If, through regulation, nations make it profitable to capture carbon dioxide and stow it, technologies like NET Power’s will become even more attractive. Yet while the Intergovernmental Panel on Climate Change has repeatedly cited carbon capture and storage as part of the solution to climate change, the details have yet to be worked out — and many in the climate science community frame the technology as an excuse to keep burning fossil fuels, not a good-faith effort to decarbonize.
“What do you do with that CO2?” asked Michael Mann, a climate scientist at Penn State University. “If it’s used to enhance oil recovery, it’s still contributing to the problems. If it’s buried, how safely and permanently is it buried?”
Supporters of the technology note that solar and wind power looked like long shots before government incentives helped refine the technologies and drive costs down. Virginia Burkett, a leading scientist at the United States Geological Survey, said that carbon sequestration in deep geological formations was a “proven technology” and noted that the National Academies of Science called it ready for large-scale deployment” in 2019.
Julio Friedmann, an expert on carbon-removal technologies, called NET Power’s technology “an incredibly elegant solution to a difficult problem.” However, Dr.

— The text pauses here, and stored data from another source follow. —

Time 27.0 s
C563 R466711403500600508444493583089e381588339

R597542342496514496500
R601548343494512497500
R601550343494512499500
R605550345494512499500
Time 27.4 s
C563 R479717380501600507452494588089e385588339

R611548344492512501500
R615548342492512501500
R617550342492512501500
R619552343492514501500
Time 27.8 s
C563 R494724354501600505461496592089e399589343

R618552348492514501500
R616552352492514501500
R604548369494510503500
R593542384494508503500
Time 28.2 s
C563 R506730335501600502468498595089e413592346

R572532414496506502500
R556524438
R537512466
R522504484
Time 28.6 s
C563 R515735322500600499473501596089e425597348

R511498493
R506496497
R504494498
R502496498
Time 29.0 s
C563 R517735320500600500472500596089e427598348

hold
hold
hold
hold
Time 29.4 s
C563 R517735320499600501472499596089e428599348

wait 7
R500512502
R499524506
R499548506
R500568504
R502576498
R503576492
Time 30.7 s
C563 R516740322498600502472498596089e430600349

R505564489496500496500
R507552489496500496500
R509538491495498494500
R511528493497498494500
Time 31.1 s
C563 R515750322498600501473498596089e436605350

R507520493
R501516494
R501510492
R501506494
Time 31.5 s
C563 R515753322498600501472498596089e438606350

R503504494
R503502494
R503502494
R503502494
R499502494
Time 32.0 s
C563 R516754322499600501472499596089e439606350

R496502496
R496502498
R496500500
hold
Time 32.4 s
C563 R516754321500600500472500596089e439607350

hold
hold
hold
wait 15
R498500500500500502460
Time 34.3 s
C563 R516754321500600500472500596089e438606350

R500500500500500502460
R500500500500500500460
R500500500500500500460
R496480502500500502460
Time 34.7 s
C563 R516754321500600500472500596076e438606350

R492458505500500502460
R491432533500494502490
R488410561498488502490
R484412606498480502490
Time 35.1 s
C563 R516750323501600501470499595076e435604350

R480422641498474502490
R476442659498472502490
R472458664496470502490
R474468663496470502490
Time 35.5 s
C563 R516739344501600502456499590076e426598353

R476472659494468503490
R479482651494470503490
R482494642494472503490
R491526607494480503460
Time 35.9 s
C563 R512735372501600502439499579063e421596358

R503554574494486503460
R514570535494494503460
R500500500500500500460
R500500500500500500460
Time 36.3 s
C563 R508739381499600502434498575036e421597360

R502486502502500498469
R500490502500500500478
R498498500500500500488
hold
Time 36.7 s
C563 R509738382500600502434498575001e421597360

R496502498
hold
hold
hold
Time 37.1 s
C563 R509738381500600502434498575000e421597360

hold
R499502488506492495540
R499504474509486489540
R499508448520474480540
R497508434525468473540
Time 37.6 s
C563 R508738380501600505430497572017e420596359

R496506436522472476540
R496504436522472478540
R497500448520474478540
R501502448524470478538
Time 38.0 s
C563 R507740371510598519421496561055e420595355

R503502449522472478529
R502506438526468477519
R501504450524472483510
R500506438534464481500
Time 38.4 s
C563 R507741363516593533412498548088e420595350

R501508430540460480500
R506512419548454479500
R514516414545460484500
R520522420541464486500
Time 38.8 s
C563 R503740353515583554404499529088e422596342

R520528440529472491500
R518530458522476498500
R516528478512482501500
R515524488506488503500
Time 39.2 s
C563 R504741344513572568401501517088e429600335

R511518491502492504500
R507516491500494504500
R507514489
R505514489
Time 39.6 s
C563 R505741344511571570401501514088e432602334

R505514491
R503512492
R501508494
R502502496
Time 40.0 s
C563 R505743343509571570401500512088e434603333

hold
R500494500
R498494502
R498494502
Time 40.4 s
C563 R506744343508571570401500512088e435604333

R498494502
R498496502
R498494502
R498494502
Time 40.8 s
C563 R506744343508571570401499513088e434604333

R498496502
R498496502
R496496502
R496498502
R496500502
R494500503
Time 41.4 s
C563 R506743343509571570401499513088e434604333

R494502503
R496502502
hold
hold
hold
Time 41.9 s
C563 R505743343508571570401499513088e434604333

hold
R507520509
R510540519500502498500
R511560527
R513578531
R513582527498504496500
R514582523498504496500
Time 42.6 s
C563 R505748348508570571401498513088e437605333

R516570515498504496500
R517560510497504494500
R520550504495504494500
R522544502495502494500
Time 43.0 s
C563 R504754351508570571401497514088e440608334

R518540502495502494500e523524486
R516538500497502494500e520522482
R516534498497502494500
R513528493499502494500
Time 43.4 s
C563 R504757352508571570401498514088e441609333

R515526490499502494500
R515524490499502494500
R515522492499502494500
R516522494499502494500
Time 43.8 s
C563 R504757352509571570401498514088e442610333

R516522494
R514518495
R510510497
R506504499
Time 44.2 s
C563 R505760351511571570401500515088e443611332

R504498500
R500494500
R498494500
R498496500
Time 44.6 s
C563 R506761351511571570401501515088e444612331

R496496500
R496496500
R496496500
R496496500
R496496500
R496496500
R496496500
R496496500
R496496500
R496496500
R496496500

Friedmann, who has served as an adviser to the company, said that success on a commercial scale was not certain.
“I’ve had many discussions with physicists who say, ‘The physics is settled; the rest is just engineering.’ Well, the engineering is really hard. In theory, there’s no difference between theory and practice. In practice, there is,” he said. “It is still possible that they will fail — but I don’t think so.”